この学院随一の剣の才能があるランスに彼がかなうはずもない。
「平民騎士様は落ちこぼれを守ってあげて偉いですね」
舌打ちをしながらクラスメイトは逃げるように去っていった。
あとに残されたのはガレスとランスだけである。
気まずい空気が流れる。
ガレスとランスはすごく仲が良いという訳ではない。クラスで挨拶する程度ぐらいの仲である。
<今のは庇ってくれたのでいいのかな?……>
「えっとありがと「なぜ、何も言わない?」
ガレスの感謝の言葉は低い声で遮られた。ふと見るとランスが真っすぐにこちらを見ている。正直、目を背けたいが背けられないのは彼が持つ強者の威圧感なのか。
「あれだけ馬鹿にされているのに、なぜ何も言わない?」
確かに田舎からでてきたランスからみれば、三男とはいえ国の名家の出であるのに格下の家の者に馬鹿にされても言い返さないのは、不思議にみえるだろう。ガレスはうんと悩みながら答えた。

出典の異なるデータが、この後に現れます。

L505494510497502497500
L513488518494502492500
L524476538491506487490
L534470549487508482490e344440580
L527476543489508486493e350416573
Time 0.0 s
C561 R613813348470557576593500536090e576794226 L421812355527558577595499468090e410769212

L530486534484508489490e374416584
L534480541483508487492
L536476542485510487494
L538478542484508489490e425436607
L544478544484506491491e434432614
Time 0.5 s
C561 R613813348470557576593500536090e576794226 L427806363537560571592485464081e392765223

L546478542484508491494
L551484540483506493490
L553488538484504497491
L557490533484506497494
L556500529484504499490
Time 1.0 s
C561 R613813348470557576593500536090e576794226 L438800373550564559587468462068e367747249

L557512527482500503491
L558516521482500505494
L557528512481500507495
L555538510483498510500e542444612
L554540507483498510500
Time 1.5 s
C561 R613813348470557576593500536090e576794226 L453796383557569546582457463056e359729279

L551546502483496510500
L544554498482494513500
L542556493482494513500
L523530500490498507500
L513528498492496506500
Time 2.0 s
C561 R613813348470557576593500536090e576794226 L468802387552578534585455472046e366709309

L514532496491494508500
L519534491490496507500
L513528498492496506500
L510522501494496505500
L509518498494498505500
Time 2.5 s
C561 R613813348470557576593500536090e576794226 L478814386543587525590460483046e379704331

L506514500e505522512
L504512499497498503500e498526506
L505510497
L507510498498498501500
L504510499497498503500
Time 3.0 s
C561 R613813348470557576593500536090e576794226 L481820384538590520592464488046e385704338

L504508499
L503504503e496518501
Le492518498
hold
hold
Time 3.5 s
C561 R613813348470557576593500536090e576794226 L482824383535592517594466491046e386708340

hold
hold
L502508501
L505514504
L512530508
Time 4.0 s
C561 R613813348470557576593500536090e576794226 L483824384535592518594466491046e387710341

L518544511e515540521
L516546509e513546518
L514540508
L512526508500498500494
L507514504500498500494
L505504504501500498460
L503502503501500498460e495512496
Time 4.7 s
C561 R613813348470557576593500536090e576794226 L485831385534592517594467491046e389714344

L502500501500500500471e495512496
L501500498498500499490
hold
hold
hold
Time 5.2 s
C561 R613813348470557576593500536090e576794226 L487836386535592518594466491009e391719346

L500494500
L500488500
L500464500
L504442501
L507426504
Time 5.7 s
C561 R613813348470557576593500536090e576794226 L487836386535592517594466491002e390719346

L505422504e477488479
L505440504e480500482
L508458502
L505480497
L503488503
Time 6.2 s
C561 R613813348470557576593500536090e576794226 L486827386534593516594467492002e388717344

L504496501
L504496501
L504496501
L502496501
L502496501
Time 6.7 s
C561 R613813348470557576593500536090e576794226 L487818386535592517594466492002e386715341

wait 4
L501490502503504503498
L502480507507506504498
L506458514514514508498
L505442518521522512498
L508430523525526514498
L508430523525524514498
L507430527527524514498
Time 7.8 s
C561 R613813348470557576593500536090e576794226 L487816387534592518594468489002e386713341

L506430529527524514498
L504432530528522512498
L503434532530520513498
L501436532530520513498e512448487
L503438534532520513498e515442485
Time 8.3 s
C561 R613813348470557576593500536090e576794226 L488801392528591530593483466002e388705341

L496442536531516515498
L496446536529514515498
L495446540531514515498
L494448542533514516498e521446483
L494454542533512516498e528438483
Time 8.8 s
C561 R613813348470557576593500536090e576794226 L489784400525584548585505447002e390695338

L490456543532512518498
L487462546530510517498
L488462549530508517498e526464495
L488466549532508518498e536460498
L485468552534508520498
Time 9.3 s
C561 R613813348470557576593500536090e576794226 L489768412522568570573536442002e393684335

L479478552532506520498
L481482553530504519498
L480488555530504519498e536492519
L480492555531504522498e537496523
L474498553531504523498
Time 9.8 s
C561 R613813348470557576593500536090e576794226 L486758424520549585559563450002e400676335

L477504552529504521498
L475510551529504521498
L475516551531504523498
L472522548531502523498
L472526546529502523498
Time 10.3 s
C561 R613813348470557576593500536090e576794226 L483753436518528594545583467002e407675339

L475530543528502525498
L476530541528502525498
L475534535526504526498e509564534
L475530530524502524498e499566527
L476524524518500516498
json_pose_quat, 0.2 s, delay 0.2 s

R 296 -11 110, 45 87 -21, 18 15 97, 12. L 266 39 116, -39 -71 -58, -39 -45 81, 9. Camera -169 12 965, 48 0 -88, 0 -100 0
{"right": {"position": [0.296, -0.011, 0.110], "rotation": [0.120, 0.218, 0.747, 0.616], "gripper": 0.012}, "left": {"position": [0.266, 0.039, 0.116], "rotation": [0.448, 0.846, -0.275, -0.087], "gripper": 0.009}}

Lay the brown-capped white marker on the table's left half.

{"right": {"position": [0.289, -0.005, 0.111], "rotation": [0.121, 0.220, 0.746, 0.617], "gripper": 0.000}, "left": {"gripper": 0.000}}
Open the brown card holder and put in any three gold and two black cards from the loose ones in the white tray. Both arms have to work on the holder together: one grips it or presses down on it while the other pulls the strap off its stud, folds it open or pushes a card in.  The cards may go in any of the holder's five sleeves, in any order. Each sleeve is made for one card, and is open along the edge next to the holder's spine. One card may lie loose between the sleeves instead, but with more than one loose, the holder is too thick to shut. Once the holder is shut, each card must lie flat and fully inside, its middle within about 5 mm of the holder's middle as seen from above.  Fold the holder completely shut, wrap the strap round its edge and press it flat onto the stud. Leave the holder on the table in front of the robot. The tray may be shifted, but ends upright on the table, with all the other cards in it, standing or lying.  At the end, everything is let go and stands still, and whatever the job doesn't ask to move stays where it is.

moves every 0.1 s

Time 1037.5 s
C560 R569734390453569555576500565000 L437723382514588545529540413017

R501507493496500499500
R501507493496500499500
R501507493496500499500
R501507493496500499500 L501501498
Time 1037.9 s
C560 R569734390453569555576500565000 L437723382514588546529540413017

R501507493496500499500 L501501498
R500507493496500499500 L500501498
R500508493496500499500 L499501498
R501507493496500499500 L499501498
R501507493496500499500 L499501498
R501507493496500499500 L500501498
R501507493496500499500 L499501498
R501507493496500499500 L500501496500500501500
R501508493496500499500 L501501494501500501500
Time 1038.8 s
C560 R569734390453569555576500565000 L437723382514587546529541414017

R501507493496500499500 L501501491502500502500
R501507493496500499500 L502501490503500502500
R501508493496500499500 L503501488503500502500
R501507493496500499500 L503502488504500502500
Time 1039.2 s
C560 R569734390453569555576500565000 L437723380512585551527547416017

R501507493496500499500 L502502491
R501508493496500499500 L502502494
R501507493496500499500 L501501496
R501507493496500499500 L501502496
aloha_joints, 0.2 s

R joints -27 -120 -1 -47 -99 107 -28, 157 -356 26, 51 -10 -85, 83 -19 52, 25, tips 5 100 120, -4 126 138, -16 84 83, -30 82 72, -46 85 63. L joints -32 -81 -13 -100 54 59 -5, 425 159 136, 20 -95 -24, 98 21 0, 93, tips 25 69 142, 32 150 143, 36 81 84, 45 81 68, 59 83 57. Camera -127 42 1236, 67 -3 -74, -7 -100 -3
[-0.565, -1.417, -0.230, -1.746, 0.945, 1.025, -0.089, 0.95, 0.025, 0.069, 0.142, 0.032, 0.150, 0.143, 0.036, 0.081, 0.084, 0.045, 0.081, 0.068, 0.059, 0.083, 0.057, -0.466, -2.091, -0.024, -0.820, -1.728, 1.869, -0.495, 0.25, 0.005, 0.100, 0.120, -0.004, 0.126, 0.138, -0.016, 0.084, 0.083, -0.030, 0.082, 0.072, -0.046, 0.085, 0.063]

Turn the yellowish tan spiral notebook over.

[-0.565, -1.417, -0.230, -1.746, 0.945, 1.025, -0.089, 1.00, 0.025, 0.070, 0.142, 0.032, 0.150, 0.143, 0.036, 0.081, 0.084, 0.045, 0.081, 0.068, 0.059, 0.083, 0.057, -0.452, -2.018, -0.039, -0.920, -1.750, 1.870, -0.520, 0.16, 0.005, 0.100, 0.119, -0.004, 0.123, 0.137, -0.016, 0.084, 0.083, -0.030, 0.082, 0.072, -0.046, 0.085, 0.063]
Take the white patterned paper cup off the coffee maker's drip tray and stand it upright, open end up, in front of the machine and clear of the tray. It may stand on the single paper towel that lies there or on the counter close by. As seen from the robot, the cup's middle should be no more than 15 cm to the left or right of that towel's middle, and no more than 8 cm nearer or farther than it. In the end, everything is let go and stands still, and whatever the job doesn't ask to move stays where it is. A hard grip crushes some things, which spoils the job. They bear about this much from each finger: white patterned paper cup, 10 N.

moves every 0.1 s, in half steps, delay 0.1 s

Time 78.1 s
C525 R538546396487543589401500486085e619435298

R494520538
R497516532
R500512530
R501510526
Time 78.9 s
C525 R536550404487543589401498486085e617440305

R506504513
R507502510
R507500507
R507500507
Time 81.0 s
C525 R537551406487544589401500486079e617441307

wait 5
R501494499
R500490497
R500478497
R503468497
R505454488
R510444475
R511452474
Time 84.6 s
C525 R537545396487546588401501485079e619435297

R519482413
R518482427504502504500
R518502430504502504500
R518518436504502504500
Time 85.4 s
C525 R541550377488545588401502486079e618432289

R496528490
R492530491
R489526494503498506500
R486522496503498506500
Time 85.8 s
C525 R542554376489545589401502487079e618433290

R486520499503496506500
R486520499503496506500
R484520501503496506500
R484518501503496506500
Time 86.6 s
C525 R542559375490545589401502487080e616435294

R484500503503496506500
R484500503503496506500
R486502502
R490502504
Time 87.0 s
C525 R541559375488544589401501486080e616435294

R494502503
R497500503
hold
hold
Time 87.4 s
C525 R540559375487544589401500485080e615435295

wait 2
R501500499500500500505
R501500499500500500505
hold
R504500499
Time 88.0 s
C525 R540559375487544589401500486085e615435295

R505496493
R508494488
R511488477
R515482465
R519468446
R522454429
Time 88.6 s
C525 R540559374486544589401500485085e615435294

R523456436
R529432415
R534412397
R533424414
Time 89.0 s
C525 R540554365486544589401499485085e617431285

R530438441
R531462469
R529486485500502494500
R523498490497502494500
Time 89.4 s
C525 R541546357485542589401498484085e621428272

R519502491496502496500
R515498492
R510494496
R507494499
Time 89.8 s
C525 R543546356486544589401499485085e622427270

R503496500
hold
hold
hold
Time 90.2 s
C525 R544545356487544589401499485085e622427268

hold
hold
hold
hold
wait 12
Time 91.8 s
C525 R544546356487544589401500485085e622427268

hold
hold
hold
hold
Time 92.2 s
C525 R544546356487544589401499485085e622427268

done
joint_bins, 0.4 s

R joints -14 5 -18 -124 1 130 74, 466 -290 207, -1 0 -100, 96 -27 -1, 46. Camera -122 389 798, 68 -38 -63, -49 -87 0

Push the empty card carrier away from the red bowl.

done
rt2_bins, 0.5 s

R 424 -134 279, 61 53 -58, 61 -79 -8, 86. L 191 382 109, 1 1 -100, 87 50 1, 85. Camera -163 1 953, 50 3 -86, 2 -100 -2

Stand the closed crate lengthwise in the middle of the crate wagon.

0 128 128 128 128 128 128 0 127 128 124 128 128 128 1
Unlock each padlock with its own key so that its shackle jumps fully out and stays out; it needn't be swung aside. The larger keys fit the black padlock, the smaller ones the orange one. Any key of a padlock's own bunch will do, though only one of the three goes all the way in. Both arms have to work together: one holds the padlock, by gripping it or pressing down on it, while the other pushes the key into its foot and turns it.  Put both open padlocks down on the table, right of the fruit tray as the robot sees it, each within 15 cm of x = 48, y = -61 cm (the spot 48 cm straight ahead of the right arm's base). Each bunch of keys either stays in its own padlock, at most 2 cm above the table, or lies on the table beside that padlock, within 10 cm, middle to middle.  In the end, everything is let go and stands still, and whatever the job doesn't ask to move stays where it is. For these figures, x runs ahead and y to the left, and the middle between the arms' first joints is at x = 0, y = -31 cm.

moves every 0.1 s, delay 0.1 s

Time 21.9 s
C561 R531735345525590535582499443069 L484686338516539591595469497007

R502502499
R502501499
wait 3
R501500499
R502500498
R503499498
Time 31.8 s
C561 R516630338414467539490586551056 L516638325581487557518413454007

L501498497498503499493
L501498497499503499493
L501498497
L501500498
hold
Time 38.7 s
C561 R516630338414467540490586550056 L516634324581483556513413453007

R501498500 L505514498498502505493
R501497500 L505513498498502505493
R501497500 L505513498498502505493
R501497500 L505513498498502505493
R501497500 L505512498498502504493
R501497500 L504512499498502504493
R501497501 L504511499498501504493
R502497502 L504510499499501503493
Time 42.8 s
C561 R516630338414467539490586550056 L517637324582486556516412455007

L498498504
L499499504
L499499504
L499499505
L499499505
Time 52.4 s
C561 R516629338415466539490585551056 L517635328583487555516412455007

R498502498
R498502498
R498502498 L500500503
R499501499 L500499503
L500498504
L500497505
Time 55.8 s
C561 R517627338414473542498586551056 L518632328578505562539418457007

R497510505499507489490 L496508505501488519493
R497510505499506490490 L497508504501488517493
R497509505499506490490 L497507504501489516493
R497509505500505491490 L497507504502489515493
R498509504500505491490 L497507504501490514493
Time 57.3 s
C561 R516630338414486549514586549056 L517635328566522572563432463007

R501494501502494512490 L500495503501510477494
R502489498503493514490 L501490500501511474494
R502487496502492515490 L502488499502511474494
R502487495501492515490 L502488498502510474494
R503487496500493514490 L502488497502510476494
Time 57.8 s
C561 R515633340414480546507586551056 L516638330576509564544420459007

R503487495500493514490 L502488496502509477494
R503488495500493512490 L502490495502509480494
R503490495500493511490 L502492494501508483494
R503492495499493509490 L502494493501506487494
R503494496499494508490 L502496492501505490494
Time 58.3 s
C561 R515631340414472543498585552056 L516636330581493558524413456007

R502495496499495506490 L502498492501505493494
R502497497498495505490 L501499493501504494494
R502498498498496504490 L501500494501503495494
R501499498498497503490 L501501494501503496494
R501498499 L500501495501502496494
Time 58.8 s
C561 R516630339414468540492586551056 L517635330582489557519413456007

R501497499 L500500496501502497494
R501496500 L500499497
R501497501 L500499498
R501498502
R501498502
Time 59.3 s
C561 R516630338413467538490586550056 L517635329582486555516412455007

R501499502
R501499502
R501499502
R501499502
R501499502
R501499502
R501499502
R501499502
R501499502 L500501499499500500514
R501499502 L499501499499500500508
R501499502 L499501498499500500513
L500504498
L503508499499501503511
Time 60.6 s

「あいつが言っていることは正直ムカつくけどさ、本当のことだし……それに未だに就職先きまらないしね」
「それでも言い返すことはできるだろう。お前は由緒正しい騎士の家系でキュクレイン家の三男だ。家柄でいけばあいつより上だ」
「そうだけど、家柄を盾にして言うのは違うよ。それこそキュクレイン家に傷がついちゃう」
首を横にガレスは振る。
「それにさ、うん……何ていうか君が俺の代わりに怒ってくれたし……ありがとう。嬉しかったよ」
「……………」
しばらくランスは沈黙した。すっと切れ長の蒼い瞳で凝視されると流石のガレスもたじろいでしまう。
「……また、試験受けるんだろう?」
「うん」
「無理はするな」
「ありがとう」
思ってもみなかったランスの言葉にガレスは砕顔した。
この数日後、ガレスはその試験にも落ちる。しかし同時に人生を変える出来事を待ち受けているということは、まだ彼自身も知らない。
そして彼の本当の物語はそこから始まる。